Collect Three Clean Scheduled Runs

id: ACTIVITY-WP-0010-T04
status: wait
priority: high
state_hub_task_id: "dc6b9482-cf43-4fc5-994b-dcd7dea47db7"

Let the normal 07:20 Europe/Berlin schedule produce three consecutive clean daily triage runs after the live config reconciliation.

Done when:

  • three consecutive scheduled runs have Temporal workflow evidence, activity_runs rows, State Hub daily_triage progress, and working-memory notes;
  • none of the three runs are merely manual smoke tests or execution_failed diagnostics;
  • calibration feedback is recorded in State Hub;
  • ACTIVITY-WP-0006-T03 and ACTIVITY-WP-0009-T01 can move from wait to done.

Close Handoff State

id: ACTIVITY-WP-0010-T05
status: wait
priority: medium
state_hub_task_id: "ecc57e21-1716-4daa-aba6-d8a6d824e4ed"
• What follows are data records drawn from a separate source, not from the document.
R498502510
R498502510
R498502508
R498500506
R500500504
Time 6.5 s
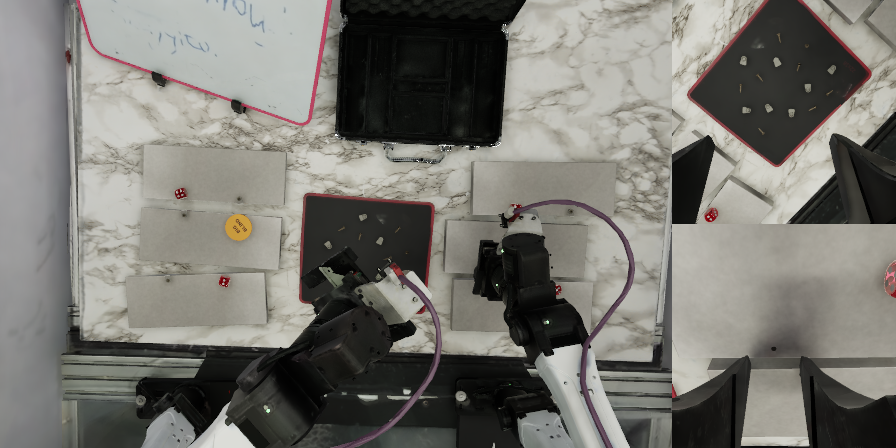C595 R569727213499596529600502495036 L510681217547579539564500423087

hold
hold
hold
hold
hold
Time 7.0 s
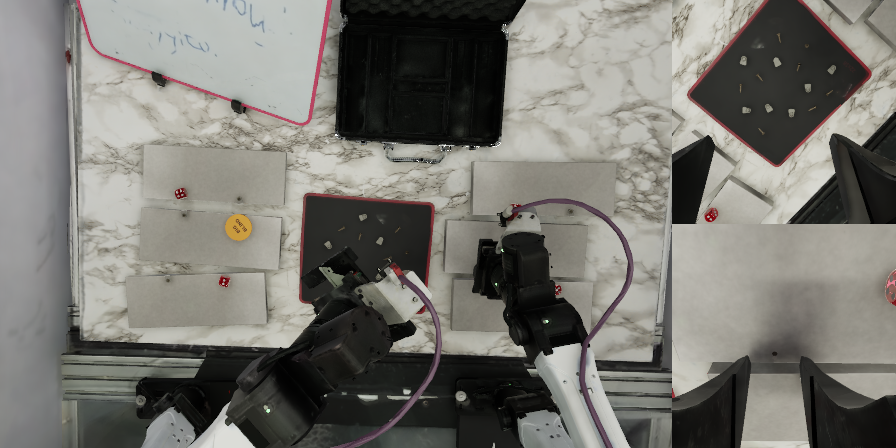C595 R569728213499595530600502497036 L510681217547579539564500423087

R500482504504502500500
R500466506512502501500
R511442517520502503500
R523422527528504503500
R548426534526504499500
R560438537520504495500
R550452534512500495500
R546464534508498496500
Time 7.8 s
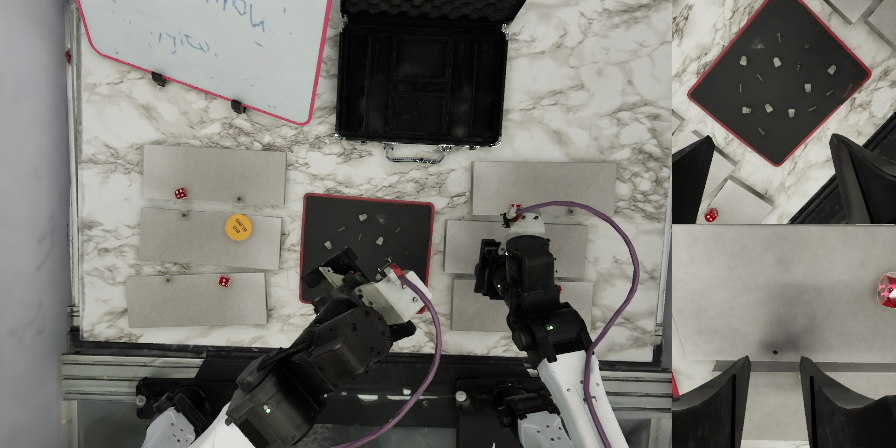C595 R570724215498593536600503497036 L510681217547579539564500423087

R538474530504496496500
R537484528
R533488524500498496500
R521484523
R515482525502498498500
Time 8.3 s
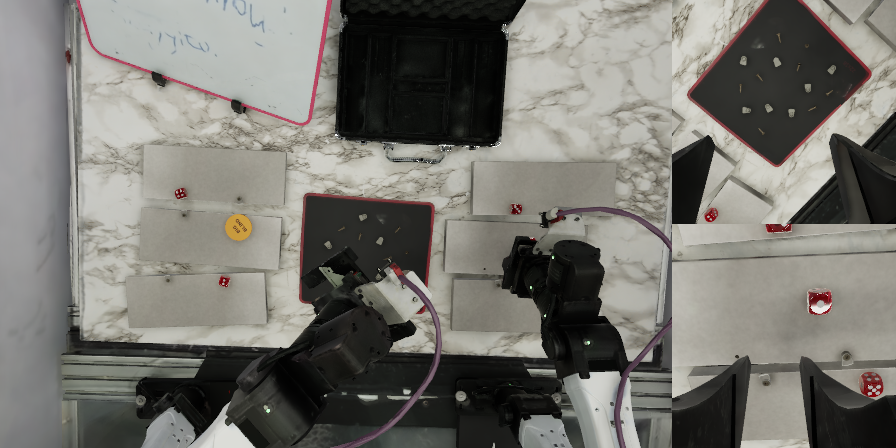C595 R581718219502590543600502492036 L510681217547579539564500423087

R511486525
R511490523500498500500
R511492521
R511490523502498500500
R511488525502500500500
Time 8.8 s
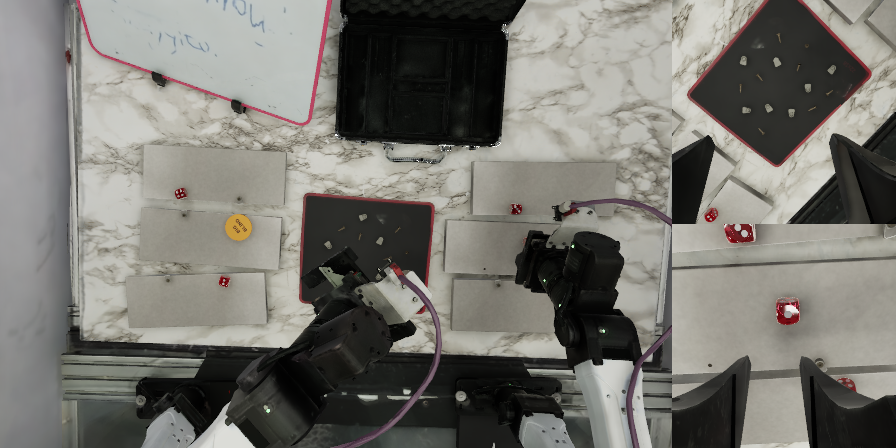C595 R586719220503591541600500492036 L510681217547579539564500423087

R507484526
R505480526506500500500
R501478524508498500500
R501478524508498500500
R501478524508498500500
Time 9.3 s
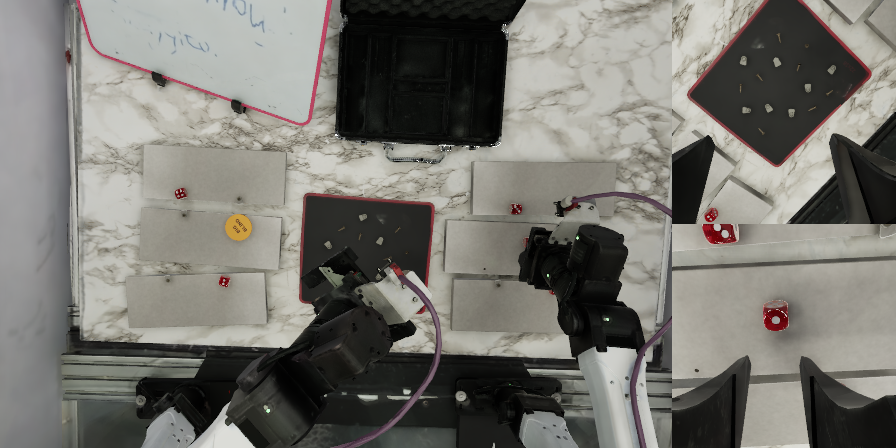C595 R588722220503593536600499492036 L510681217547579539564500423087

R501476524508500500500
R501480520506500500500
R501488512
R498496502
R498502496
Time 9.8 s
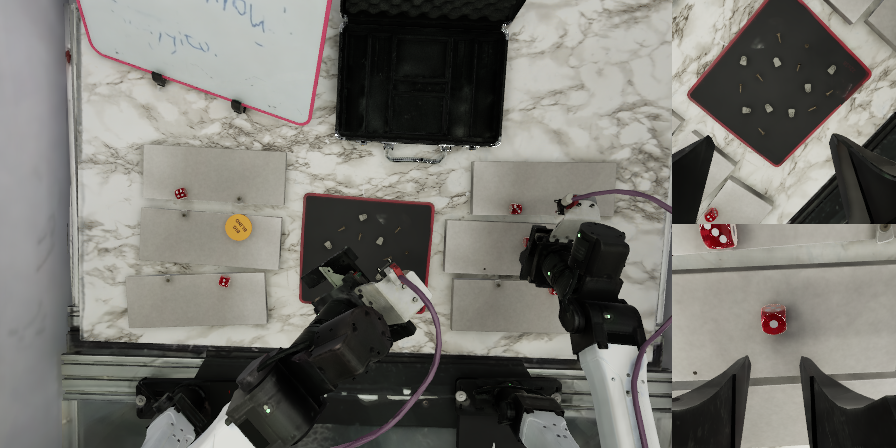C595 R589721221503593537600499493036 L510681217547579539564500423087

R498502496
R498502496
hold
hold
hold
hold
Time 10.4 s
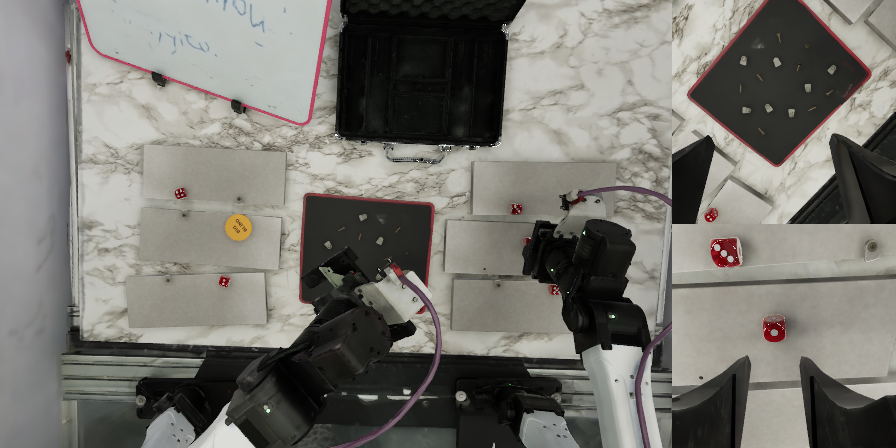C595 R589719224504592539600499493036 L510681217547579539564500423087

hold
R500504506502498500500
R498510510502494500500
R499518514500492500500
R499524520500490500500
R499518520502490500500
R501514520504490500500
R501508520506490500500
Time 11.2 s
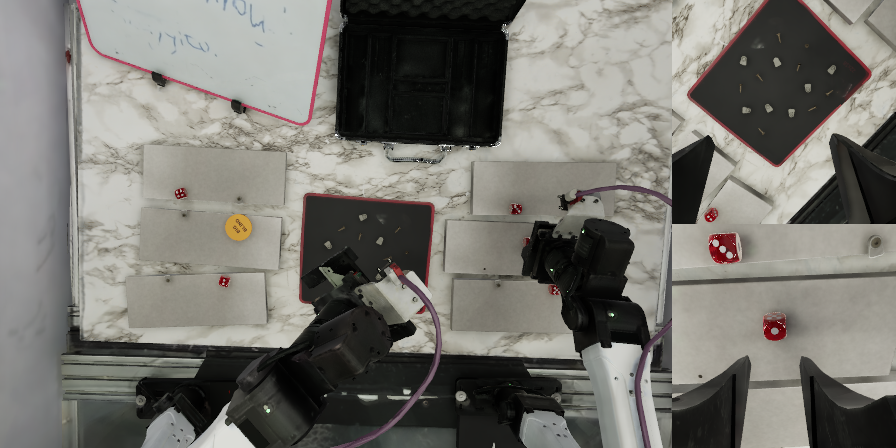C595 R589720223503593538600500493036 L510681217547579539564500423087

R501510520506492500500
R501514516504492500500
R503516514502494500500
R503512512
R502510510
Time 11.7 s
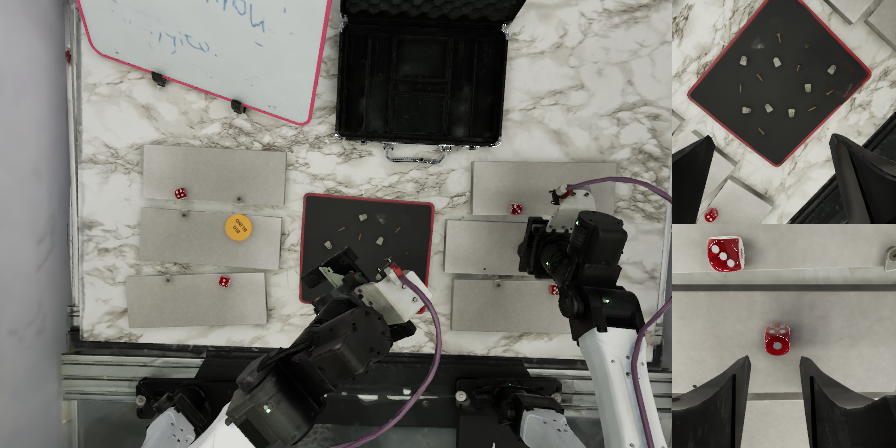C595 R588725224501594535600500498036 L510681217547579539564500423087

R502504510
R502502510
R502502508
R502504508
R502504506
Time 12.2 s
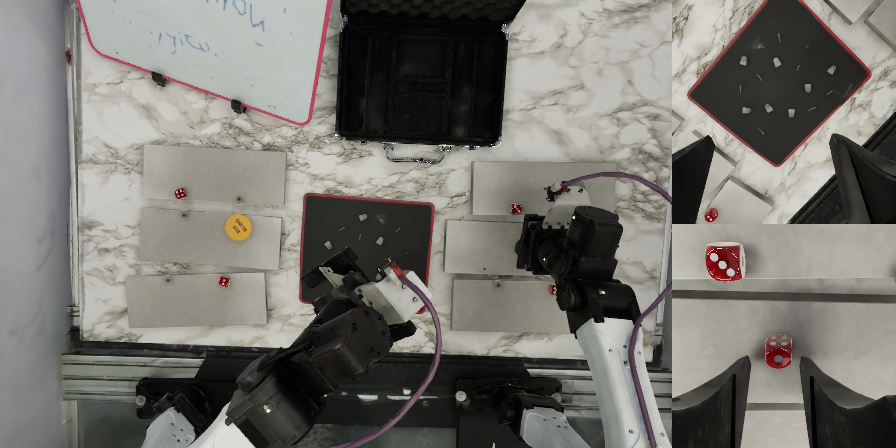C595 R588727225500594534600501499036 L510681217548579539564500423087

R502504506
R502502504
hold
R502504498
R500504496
Update the surrounding workplans and State Hub once the live daily triage gate passes.

Done when:

  • ACTIVITY-WP-0006 records the three-run calibration evidence;
  • ACTIVITY-WP-0009 records the scheduled-run trust gap closure;
  • any temporary needs_human flags created for the llm-connect provider/config handoff are cleared or replaced by a narrower follow-up;
  • this workplan is marked finished.